What Microsoft Needs to Do
Voice memos are valuable functionality and no one wants to see them disappear. However, compliance is terribly important for any company or business that must operate in line with legal or regulatory guidelines. To fix the problem, Microsoft needs to capture metadata for voice memos posted to chats, ideally with some information about the voice content to help investigators find these items and understand what they contain. Without the ability to search voice memos, a real gap exists in the Office 365 compliance story.
In the meantime, if you’re worried about the compliance issue for voice memos, you can update the Teams messaging policies used in the tenant to disable voice messages (Figure 5). It takes a little while for the new policy settings to get to clients, but when the policy arrives users won’t be able to send any more voice memos.

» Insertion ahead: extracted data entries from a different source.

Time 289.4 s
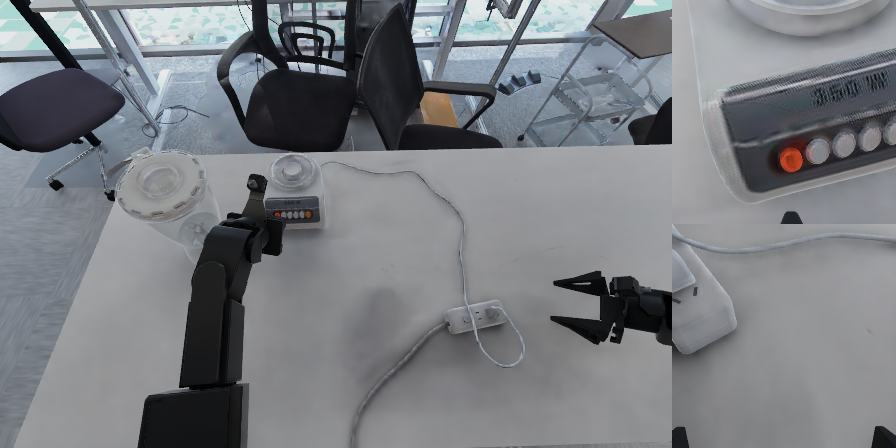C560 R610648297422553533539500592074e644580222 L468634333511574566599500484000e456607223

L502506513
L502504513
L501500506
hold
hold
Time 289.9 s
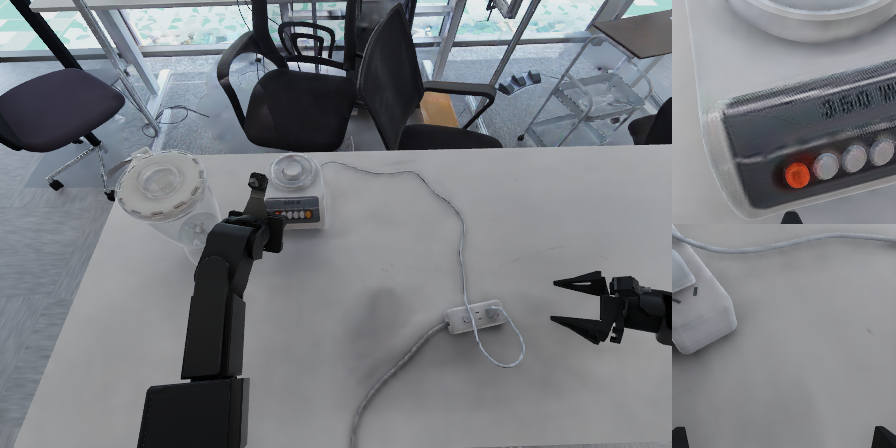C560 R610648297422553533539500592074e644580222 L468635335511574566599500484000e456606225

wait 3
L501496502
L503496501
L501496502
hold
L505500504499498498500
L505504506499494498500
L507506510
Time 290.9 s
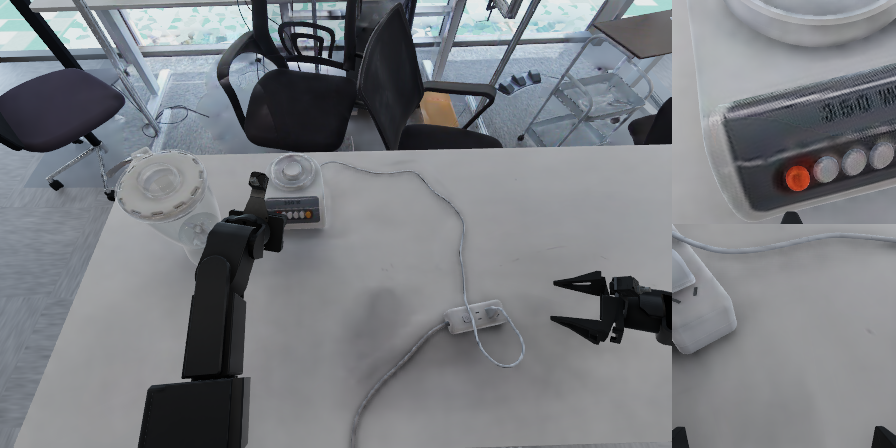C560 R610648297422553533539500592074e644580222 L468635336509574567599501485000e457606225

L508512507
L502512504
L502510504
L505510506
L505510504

Compliance is a difficult subject to master, especially across multiple Office 365 workloads. That’s why we spend a lot of time looking into the nooks and crannies of compliance and documenting it here and in the Office 365 for IT Pros eBook.
Hello, is this functionality supported also by the desktop version of the application?
Thank you in advance!
Margherita
No
Hi how can I download them?
AFAIK, you can’t.
Hi. When recording a voice memo : how long can I talk please ?
3 minutes ? 5 minutes ?
Thanks.
Claudia
I haven’t tried to measure this. But I imagine that you could easily talk for five minutes and send that. The purpose of a voice memo is to send a short message, not to read the complete works of William Shakespeare.